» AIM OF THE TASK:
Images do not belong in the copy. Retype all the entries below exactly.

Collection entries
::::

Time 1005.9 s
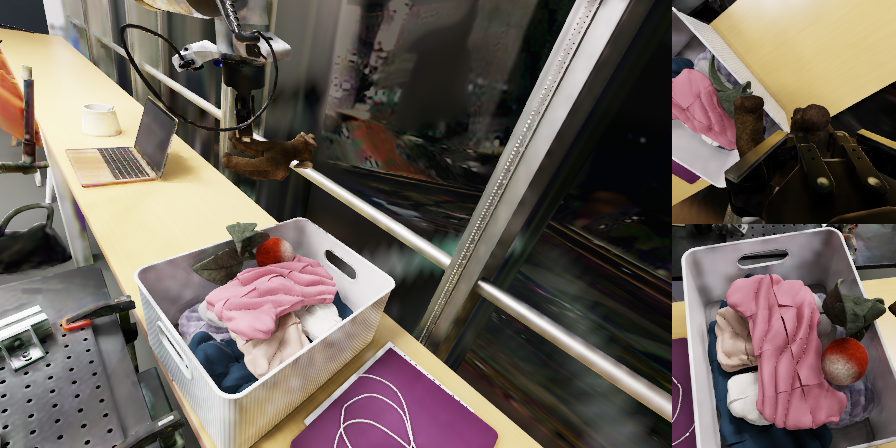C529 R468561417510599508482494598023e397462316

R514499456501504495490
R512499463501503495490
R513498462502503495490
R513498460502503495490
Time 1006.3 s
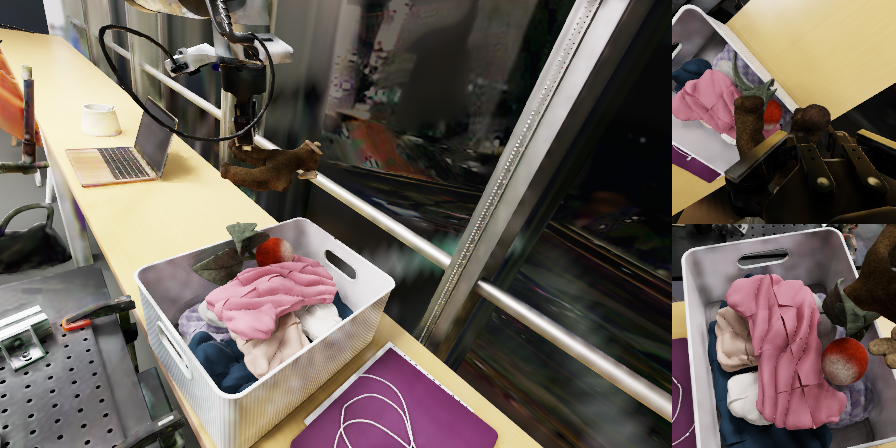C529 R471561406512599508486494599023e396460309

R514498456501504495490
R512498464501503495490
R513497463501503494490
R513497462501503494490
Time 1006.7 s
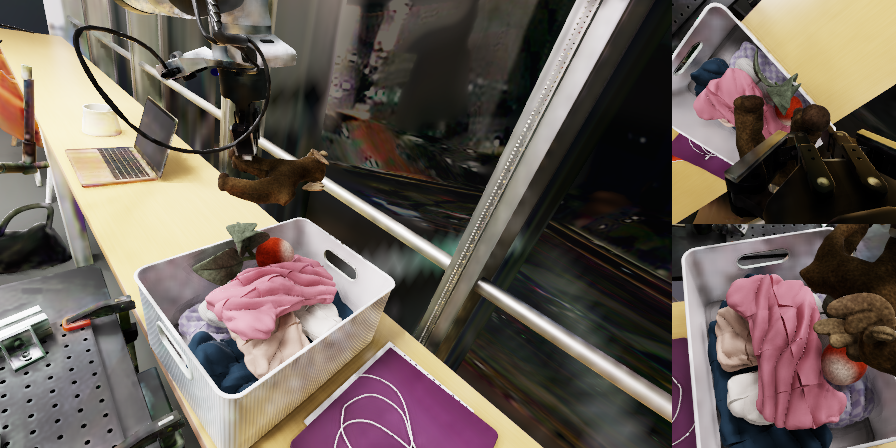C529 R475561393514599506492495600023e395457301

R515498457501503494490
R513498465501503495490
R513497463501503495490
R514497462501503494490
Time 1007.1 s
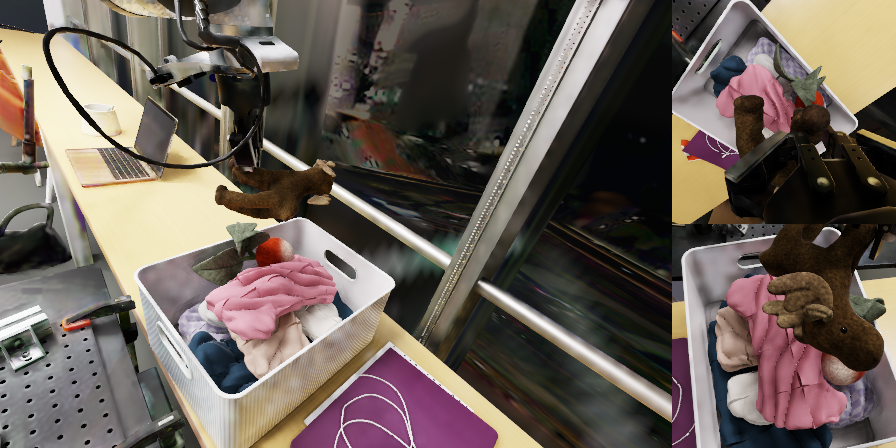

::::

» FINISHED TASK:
Time 1005.9 s
C529 R468561417510599508482494598023e397462316

R514499456501504495490
R512499463501503495490
R513498462502503495490
R513498460502503495490
Time 1006.3 s
C529 R471561406512599508486494599023e396460309

R514498456501504495490
R512498464501503495490
R513497463501503494490
R513497462501503494490
Time 1006.7 s
C529 R475561393514599506492495600023e395457301

R515498457501503494490
R513498465501503495490
R513497463501503495490
R514497462501503494490
Time 1007.1 s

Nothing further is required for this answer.